JPMorgan Chase & Co Is A Buy After Reporting Q3 Result
After reviewing the JPMorgan Chase & Co (NYSE:JPM) calendar Q3 earnings report and looking at the chart I cannot believe this stock is still trading at such a low valuation. Trading at only 17X this year’s consensus and 12X next it represents a deep-value and high-yield for dividend investors. The business has been impacted by the virus but all signs point to a solid recovery and at least stable revenue and earnings if not a return to growth. While the near-term may be impacted by volatility, the longer-term oultook is very bullish.

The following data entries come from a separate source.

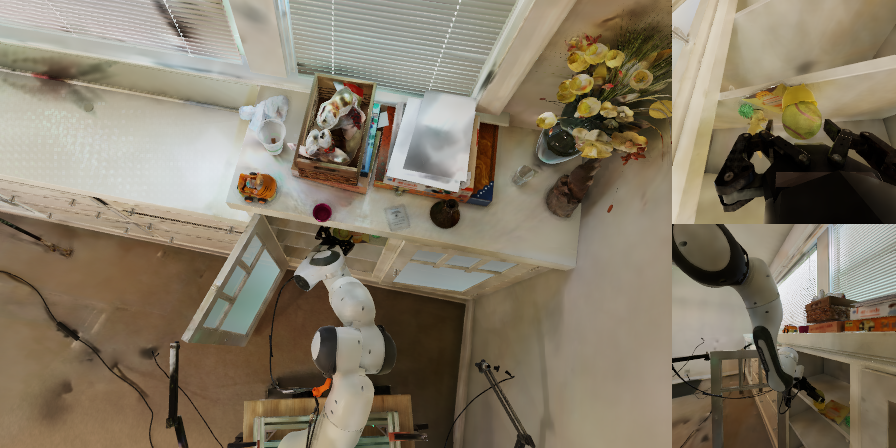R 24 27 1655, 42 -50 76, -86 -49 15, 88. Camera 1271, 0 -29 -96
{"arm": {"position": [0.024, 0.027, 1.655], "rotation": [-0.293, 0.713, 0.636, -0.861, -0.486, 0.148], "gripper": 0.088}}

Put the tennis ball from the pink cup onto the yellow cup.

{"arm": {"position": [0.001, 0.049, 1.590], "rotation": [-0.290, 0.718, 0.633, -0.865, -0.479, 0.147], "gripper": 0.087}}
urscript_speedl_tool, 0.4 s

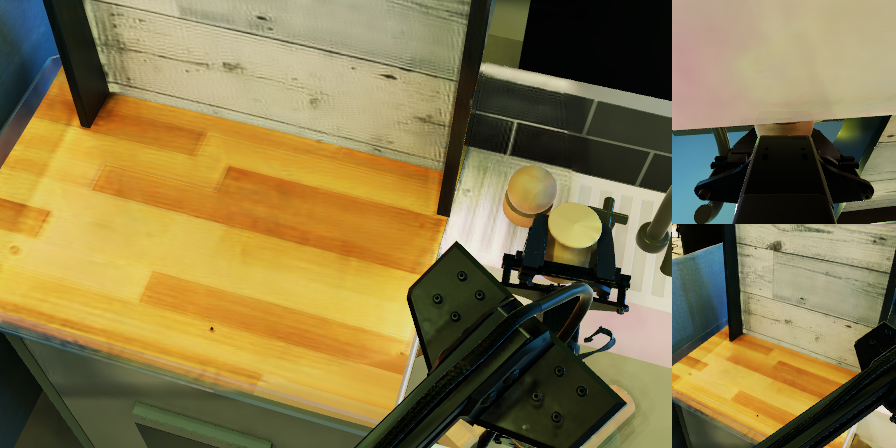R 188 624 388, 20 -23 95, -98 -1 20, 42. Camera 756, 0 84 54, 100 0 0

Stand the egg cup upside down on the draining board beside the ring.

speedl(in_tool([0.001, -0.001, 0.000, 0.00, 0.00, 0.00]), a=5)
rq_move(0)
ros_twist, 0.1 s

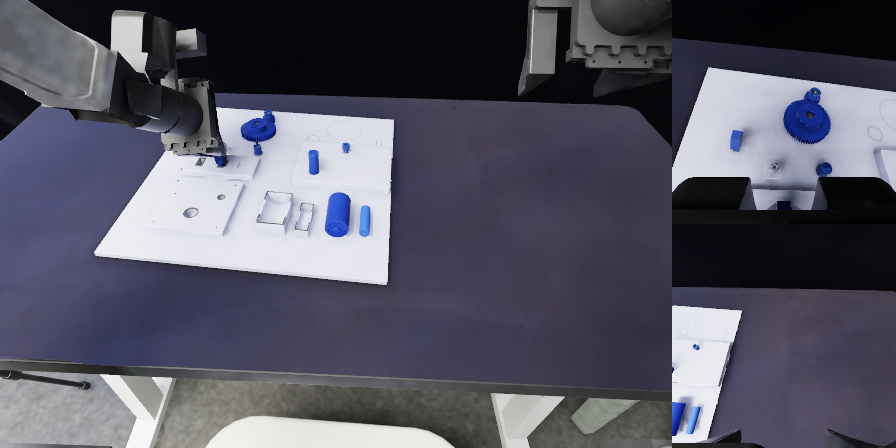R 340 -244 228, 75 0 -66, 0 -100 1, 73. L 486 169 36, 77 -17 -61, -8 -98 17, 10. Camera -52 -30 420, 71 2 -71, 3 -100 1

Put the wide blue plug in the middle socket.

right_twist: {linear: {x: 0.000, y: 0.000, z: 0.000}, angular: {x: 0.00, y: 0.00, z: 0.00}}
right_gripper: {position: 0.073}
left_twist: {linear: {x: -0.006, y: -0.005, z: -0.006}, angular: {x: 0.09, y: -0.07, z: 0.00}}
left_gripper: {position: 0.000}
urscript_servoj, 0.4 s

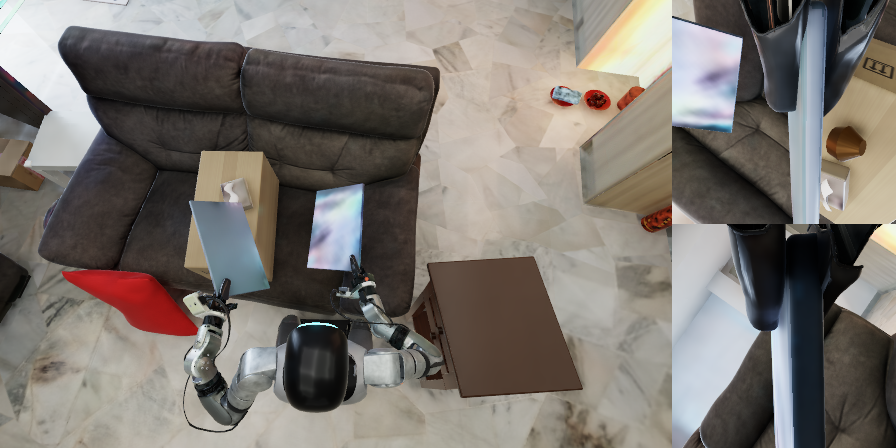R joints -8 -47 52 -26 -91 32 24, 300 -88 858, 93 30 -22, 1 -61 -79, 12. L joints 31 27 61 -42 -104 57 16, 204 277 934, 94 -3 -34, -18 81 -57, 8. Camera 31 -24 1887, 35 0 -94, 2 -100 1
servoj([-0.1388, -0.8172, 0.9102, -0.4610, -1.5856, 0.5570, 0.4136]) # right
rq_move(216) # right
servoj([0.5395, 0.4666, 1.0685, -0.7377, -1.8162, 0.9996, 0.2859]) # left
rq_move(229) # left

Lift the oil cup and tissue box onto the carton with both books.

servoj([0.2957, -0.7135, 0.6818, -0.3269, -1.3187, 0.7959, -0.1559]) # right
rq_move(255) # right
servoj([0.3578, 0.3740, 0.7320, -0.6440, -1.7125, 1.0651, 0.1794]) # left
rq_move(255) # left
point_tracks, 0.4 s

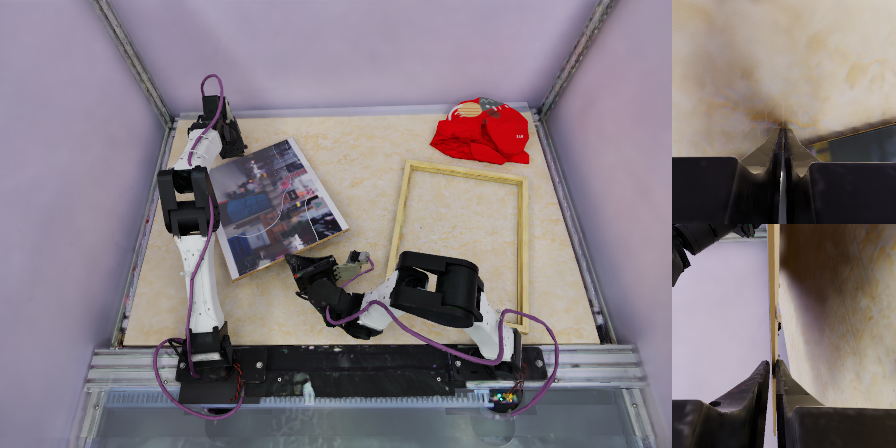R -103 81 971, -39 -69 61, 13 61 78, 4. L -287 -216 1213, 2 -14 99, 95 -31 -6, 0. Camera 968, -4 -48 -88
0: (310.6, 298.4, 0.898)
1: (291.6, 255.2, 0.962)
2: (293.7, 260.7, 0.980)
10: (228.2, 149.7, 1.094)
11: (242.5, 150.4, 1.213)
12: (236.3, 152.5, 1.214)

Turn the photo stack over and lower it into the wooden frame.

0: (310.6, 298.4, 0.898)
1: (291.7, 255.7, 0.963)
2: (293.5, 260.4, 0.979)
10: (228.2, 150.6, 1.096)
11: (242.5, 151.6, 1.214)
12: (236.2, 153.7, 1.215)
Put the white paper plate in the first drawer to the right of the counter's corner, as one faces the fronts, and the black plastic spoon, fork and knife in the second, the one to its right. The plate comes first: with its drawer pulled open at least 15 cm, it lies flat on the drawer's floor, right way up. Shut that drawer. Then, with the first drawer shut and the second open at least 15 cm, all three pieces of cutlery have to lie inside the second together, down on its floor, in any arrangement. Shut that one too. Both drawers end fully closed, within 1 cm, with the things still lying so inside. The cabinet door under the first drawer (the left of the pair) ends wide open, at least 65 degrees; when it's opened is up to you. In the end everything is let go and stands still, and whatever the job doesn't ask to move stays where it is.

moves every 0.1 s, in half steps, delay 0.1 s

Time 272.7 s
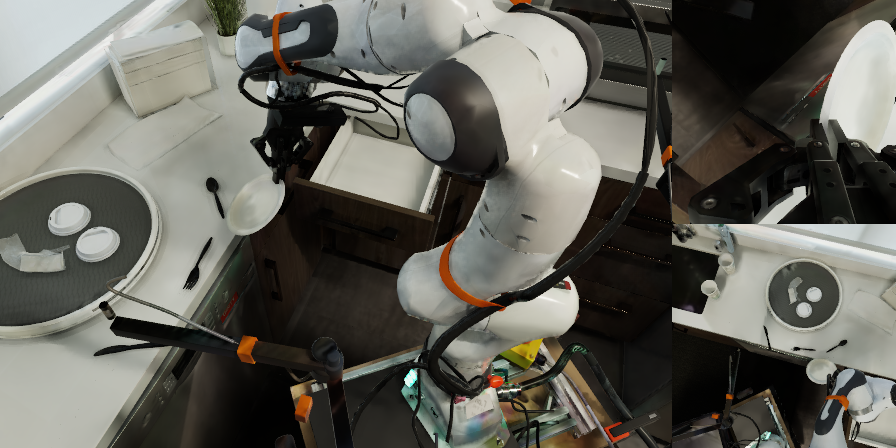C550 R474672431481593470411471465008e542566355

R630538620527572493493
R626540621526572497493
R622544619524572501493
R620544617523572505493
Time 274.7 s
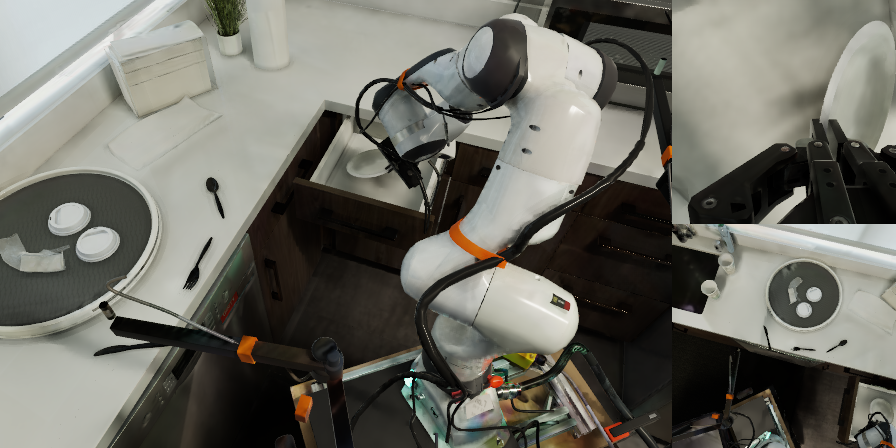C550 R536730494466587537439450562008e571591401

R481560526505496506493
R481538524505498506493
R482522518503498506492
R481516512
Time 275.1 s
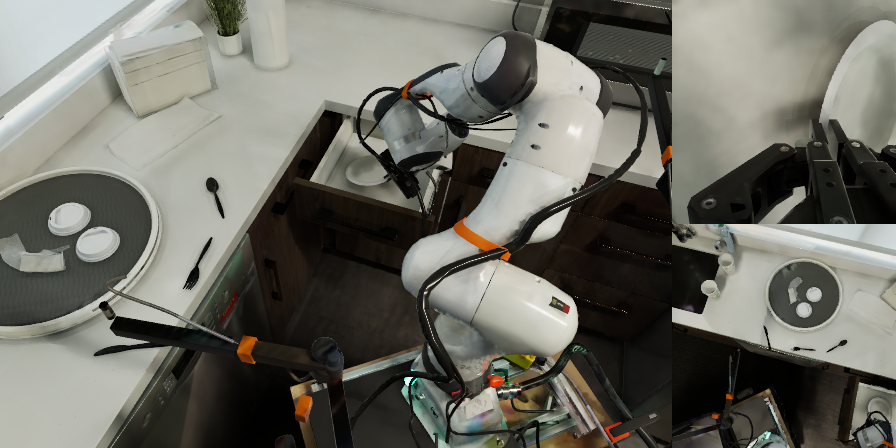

JP Morgan Moves Up On Mixed Report
JP Morgan’s results are better than expected but there are some weak spots to be sure. The bad news is that topline revenue came in at $29.15 billion and down sequentially and YOY. Topline revenue is down 11.6% from that last quarter and -3.0% on a YOY basis. The good news is that consensus is closer to $28.20 billion or about 335 basis points lower and segment results point to sequential if not YOY improvement for most.
On a division-basis, the core consumer an community banking revenue rose 4.0% sequentially but fell -9.0% YOY. Corporate and Investment Bank Revenue, while down on a sequential basis, is up 21% YOY with notable strength in the trading segments. Both fixed income and equity trading revenue is up 30.0% and well above the company’s previous guidance. Commercial Banking fell 4.0% sequentially and is flat YOY while Asset and Wealth Management is up 4% QoQ and 5% YOY.
While the revenue figures are encouraging, it was the bottom-line results that got the market excited. This quarter the company reported $2.92 in GAAP EPS, $0.73 better than consensus, due to a slow-down in the company’s credit-reserve build. Analysts expected JPM to squirrel away at least another $1.5 billion but it chose a much smaller $611 million. This brings the company’s total credit-reserves to nearly $19.5 billion or up a total of $15.32 billion, nearly 400%, from last year.
"We further strengthened our capital and liquidity position, increasing CET1 capital to $198 billion (13.0% CET1 ratio, up 60 basis points after paying the dividend) and liquidity sources to $1.3 trillion. Home Lending benefited from strong production margins, and combined debit and credit card spend showed positive year-over-year growth in September for the first time since the widespread shutdowns." commented Jamie Dimon, Chairman, and CEO.
JP Morgan’s Dividend Is In Great Shape
The smaller-than-expected build in credit reserves is noteworthy for two reasons. The first is that it shows growing confidence in not only the economic recovery but in the business ability to withstand expected losses. The second is that it, along with the other $15 odd billion the company has saved, sets the stock up for a nice dividend increase, assuming of course the funds aren’t needed in full to cover credit losses. Any funds not needed to protect against credit-losses will eventually move back into the free-cash column and then into investor’s accounts.
Regardless, the company is a known dividend-grower and well-positioned to continue its streak of distribution increases. JPM wasn’t able to increase as scheduled this year because of the Federal Reserve and its stress-check/COVID-related caution but there will be another and probably very soon. The company has indicated, if obliquely, that stock buybacks could resume as early as late-4th quarter 2020 which to means there is cash available not only for the dividend but for an increase as well. Until then, the 3.5% yield looks safe enough for me.
The Technical Outlook: JP Morgan Is Ready To Set New Highs
Shares of JPM stock have been wallowing near the post-COVID lows since March but look like they might be ready to move higher now. The Q3 results have shares up about 1.10% in early trading and already at a one-month high. The indicators are both bullish so further upside should be expected but there are risks. The most obvious one is the potential for resistance at the top of the trading range. Resistance may be strong at the $105 to $106 range, and then again at $115. Longer-term, I see this stock moving up to regain its pre-COVID highs within the next four quarters.